Can you? find me some links showing united liberal churches all actively involved in approaching authorities helping set these captives free Jeff.Until they do, all these people will need to continue to fight a very LONG lonely battle.Even atheist cannot been seen to rock the boat,lest we be accused of persecution of faith.Will some of these seperated people find freedom anytime soon?,or will many of them die before that ever happens,like so many already have,having never ever had the chance to even see some loved ones again.Due to seperation and abuses sanctioned under this banner of freedom of religion.

Jeff maybe humans in the western world cannot expect people elsewhere to hurry up and change much,while it seems we often cannot even display such a good example ourselves.



I think we seem to be agreeing for the most part with different words. I obviously agree wholeheartedly with you that these sorts of abuse need to be stopped. And I don’t think freedom of religion includes the freedom to abuse others. You mention that liberal churches should do more, but you also mention atheists should as well. I also agree with you there. It seems as though such situations are so far removed from most people’s experience (although unfortunately not from yours) that it’s not something that gets talked about frequently.

I don’t see this as an inherently religious issue, though. I don’t think liberal Christians are any more to blame for not stopping abuse than any other religious or non-religious people are. I am quite sure that if you asked them, most liberal Christians (heck, most Christians in general) would agree that this abuse needs to end; the problem is that it’s not an issue that comes up frequently enough. So I don’t think liberal Christians are “propping up” these practices in any way. They, along with the rest of the general public, are just either unaware of them or don’t know how to stop them. I see this as an issue that we all could do more to try and stop. I don’t think that religious people are especially to blame for it.

So in other words, I guess what I’m saying is that we should support anyone who stands up against this abuse, no matter what religious beliefs they themselves hold. There’s no need to condemn religious people for not doing so to any greater extent than we condemn everyone else for not doing so. Does that sound like something we can agree on?


Hi there!

I got on this page googling on rorschach. Very cool pic!!!
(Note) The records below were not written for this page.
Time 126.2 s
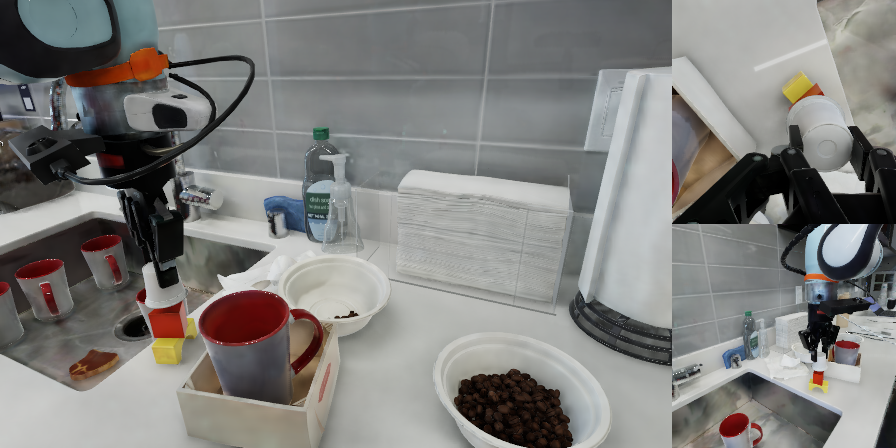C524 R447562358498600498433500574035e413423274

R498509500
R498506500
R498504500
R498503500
I want to print a big canvas with a rorschach, could you tell me where you got the pic from. Or if you have a large quality picture?


tge.damen@gmail .com


Hi Tom,

To be honest, I don’t remember now where I got the image from. I often use Google image search to find images, so it is most likely from there. But where the original source was, I don’t really know. Doing a search just now, it seems as though I have the largest picture (so perhaps my original source is no longer available). So, my full-size version, 450×350, is here.

Hope that helps, and thanks for stopping by!